Она всё время возникает во всех воспоминаниях, эта несчастная каучуковая палка, причём одни — в частности Пуришкевич — называют её почему-то гирей, хотя гиря из резины — это не гиря, сам же Юсупов называет её палкой — наверное, это и была палка, дубинка наподобие тех, которыми ныне вооружают милиционеров.

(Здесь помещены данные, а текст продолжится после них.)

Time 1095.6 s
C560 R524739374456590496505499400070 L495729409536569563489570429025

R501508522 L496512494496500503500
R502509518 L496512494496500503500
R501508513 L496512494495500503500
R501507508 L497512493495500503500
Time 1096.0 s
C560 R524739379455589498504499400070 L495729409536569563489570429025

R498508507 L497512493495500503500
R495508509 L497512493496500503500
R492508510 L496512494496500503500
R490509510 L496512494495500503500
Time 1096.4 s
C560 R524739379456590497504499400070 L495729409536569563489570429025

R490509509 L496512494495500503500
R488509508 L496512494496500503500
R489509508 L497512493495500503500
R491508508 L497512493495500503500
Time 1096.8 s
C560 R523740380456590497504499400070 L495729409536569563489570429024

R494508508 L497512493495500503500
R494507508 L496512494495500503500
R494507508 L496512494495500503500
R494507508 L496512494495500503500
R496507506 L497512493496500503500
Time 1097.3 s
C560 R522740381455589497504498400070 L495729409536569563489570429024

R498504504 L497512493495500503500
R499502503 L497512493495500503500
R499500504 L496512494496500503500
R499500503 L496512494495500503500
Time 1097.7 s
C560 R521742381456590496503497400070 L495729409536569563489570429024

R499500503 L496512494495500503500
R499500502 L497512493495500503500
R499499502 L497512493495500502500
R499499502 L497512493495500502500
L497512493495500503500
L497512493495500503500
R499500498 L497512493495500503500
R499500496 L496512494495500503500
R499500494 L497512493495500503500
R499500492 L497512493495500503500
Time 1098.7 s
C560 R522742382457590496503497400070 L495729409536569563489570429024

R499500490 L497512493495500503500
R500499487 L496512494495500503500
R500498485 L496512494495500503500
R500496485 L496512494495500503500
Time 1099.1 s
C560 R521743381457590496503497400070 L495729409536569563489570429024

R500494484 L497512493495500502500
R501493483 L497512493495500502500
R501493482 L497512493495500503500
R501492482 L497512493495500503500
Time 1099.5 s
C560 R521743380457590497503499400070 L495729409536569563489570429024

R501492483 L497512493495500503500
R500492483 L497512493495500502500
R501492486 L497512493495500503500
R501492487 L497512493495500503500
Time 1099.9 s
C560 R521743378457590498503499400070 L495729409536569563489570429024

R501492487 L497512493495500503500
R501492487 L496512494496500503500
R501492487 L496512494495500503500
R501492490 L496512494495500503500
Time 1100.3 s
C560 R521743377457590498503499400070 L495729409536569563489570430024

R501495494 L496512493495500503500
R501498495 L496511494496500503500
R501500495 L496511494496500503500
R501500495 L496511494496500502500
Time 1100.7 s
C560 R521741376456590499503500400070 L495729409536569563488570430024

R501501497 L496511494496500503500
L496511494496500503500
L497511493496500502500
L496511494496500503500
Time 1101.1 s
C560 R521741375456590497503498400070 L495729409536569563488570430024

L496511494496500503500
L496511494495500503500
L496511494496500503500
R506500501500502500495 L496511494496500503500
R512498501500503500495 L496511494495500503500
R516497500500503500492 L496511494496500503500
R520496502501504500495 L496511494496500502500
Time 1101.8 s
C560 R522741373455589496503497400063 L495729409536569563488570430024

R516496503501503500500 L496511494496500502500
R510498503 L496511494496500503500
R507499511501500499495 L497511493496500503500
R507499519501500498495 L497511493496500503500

Вновь перескакивая сразу через несколько ступенек, Юсупов спустился по лестнице вниз, в вестибюль главного входа, куда был перенесён «старец», и, бормоча заведённо: «Феликс, Феликс... Я тебе покажу Феликса!» — стал бить Распутина палкой по голове. Он не верил в то, что Распутин был мёртв, лупил и лупил его, сжав зубы, что-то мыча про себя, удар наносил за ударом, каждый раз в одно и то же место — в висок, превращая голову «старца» в сочащуюся кровью котлету.
— Феликс! — Пуришкевич кинулся к князю, — Остановитесь, Феликс!
— Феликс, Феликс, Феликс! — исступлённо кричал Юсупов, продолжая молотить резиновой дубинкой Распутина. Он не слышал Пуришкевича, он, похоже, ничего не слышал и не видел в эту минуту, перед ним была только одна цель — Распутин. Князь словно бы чувствовал, что «старец» — живой.
А Распутин действительно был ещё жив — он вдруг захрипел, отплюнулся кровью и открыл один глаз, правый, из белёсой жутковатой бездны на поверхность вдруг выплыл страшный, чёрный, как спелое арбузное семечко, зрачок.